In the section Reusing PyDFix we have provided a high level overview of the modifications required to extend the work done so far.

STEP 1: BugSwarm Metrics

The following script gathers metrics about dependency packages from original build logs of BugSwarm artifacts. (Recall that we could not perform this on BugsInPy due to the absence of original build logs.)
🔶 The estimated running time for the following command is: ≤10 minutes.

$ python3 gather_metrics_from_orig_logs.py -path ~/PyDFix -originallogs ~/PyDFix/orig_log_bugswarm

Note: The artifacts.json for BugSwarm v1.1.3 is included in the root of the cloned directory.

Output:

This generates a CSV file named orig_log_metrics.csv which has the following columns.

Sl Column Name Column Description
1 Artifact Image Tag Image tag of artifact
2 Pass/Fail Passed or Failed build artifact
3 Project Dependency Count Total number of dependencies declared within the source code
4 Pinned Dependency Count Total number of pinned dependencies declared within the source code
5 Constrained Dependency Count Total number of constrained dependencies declared within the source code
6 Unconstrained Dependency Count Total number of unconstrained dependencies declared within the source code
7 Transitive Dependency Count Total number of transitive dependencies required by the build
8 Transitive Pinned Dependency Count Total number of pinned transitive dependencies required by the build
9 Transitive Constrained Dependency Count Total number of constrained transitive dependencies required by the build
10 Transitive Unconstrained Dependency Count Total number of unconstrained transitive dependencies required by the build
11 Installed Packages Total packages required by the build

STEP 2: LogErrorAnalyzer

This component of PyDFix runs current build of artifacts from BugSwarm and BugsInPy and identifies whether the current build has dependency errors that did not exist in the original build. Since BugsInPy does not contain original build logs, we use the logs generated by running BugsInPy commands. The detailed technical approach for LogErrorAnalyzer is described in Section 4.1 and this section reproduces the data described in Section 5.2 and Table 4 of the paper.
 

🔴 Note: For each dataset, we have prepared a representative subset of each dataset to perform a shorter run. Here we mean that the builds included in the subset have final fix outcomes which is in representative proportion of PyDFix's fix outcomes in the original experiments described in the paper.  

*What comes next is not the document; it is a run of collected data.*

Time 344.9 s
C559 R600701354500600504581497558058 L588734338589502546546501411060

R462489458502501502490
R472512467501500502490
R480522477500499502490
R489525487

🔴 Note: The subsets are created purely for the convenience of the evaluator. If the evaluator wishes they can perform the complete Full Runs the commmands for which are also provided in segments following the Subset Runs.  

🔴 Note: If the evaluator chooses the perform Subset Runs in this step, the following steps will automatically work on subsets. Step 3 which runs IterativeDependencySolver only works on builds identified by LogErrorAnalyzer and the patch metrics collected in Step 4 will consider the patches generated in Step 3. Thus, choosing to do a subset run in this step will automatically make the future steps consider builds identified from the subset.

BugSwarm

Subset Run

This runs LogErrorAnalyzer on a subset of 20 BugSwarm builds, which is a representative sample of the entire dataset.
🔶 The estimated running time for the following command is: ≤15 minutes.

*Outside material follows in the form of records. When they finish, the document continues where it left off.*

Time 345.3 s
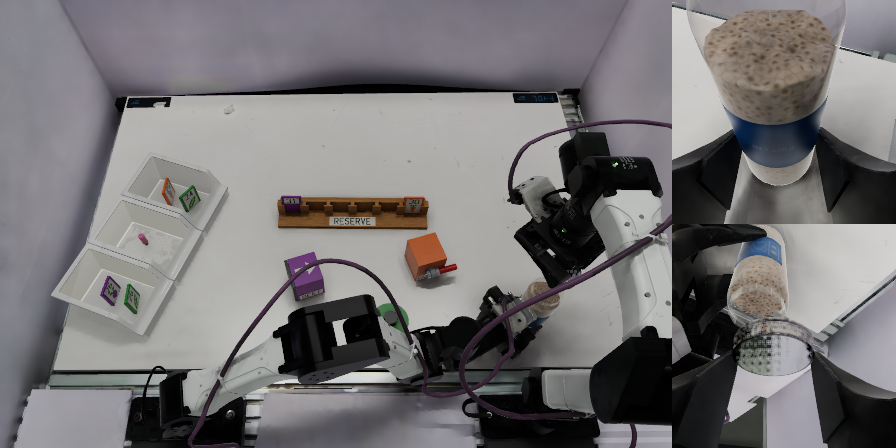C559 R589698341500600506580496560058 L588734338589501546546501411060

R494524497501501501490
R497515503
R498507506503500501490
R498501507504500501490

$ mkdir repro_log_bugswarm
$ python3 bugswarm_log_dependency_analyzer.py -path ~/PyDFix/repro_log_bugswarm -originallogs ~/PyDFix/orig_log_bugswarm -subsetrun

Full Run

This runs LogErrorAnalyzer on all available BugSwarm builds which have original source code available on GitHub.
🔶 The estimated running time for the following command is: ≤3 hours.

$ mkdir repro_log_bugswarm
$ python3 bugswarm_log_dependency_analyzer.py -path ~/PyDFix/repro_log_bugswarm -originallogs ~/PyDFix/orig_log_bugswarm

The output from running these commands is a message printed to the terminal and a file artifacts_dependency_broken.csv. These are explained in the LogErrorAnalyzer Output Section.

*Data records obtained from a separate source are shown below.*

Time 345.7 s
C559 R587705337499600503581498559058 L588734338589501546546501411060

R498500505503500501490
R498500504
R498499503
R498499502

Note: If the LogErrorAnalyzer run does not complete successfully, there may be Docker containers left running which will interfere with subsequent runs. To resolve this issue and cleanup running containers, run the following command.

$ source bugswarm_cleanup_containers.sh

BugsInPy

Subset Run

This runs LogErrorAnalyzer on a subset of 20 BugsInPy builds, which is a representative sample of the entire dataset.
🔶 The estimated running time for the following command is: ≤30 minutes.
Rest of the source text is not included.